The Remove Useless Attributes operator is applied on the ExampleSet. The nominal useless above parameter is set to 0.6. Thus attributes where the ratio of most frequent value to total number of examples is above 0.6 are removed from the ExampleSet. As the ratio of most frequent value in the Wind attribute is greater than 0.6, it is removed from the ExampleSet.

The nominal useless below parameter is set to 0.5. Thus attributes where the ratio of most frequent value to total number of examples is below 0.5 are removed from the ExampleSet. As the ratio of most frequent value in the Outlook attribute is below 0.5, it is removed from the ExampleSet.

This can be verified by seeing the results in the Results Workspace.

Removing useless numerical attributes from an ExampleSet

This Example Process explains how the numerical min deviation parameter can be used to remove useless numerical attributes. The numerical min deviation parameter specifies the deviation threshold. Such numerical attributes where the Standard Deviation is less than or equal to this deviation threshold are removed from the input ExampleSet. The Standard Deviation is a measure of how spread out values are. Standard Deviation is the square root of the Variance which is defined as the average of the squared differences from the Mean. Please keep in mind that the Remove Useless Attributes operator removes those attributes that satisfy the user-defined criteria for useless attributes.

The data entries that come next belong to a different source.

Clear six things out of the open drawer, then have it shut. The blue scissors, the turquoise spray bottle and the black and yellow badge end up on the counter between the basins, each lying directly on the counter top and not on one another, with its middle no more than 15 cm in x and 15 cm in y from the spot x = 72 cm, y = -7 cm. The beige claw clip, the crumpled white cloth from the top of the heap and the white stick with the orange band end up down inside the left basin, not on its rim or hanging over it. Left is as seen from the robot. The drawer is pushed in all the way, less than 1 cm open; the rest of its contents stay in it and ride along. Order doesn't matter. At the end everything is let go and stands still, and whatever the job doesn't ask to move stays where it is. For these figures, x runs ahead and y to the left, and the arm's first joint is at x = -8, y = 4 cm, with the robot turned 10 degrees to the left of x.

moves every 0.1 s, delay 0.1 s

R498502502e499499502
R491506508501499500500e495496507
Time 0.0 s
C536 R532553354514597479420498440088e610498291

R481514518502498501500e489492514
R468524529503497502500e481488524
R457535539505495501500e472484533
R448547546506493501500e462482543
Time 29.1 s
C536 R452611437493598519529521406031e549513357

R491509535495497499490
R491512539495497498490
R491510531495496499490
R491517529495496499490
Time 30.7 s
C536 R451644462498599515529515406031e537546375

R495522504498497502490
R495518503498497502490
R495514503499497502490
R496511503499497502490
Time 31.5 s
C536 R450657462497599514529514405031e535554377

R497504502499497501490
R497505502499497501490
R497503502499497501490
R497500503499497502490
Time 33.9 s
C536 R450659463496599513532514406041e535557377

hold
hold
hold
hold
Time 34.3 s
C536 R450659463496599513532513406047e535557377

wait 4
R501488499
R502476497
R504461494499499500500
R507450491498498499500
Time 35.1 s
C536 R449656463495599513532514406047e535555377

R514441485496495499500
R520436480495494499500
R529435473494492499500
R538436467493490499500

The 'Golf' data set is loaded using the Retrieve operator. The Filter Examples operator is applied on it to filter the first 10 examples. This is done to just simplify the calculations for understanding this process. A breakpoint is inserted after the Filter Examples operator so that you see the ExampleSet before application of the Remove Useless Attributes operator. You can see that it has 10 examples. There are 2 regular numerical attributes: 'Temperature' and 'Humidity'. The Aggregate operator is applied on the ExampleSet to calculate and display the Standard Deviations of both numerical attributes. This operator is inserted here so that you can see that Standard Deviations without actually calculating them, otherwise this operator is not required here. You can see that the Standard Deviation of the 'Temperature' and 'Humidity' attributes is 7.400 and 10.682 respectively.

The Remove Useless Attributes operator is applied on the original ExampleSet (the ExampleSet with the first 10 examples of the 'Golf' data set). The numerical min deviation parameter is set to 9.0. Thus the numerical attributes where the Standard Deviation is less than 9.0 are removed from the ExampleSet. As the Standard Deviation of the Temperature attribute is less than 9.0, it is removed from the ExampleSet.

This can be verified by seeing the results in the Results Workspace.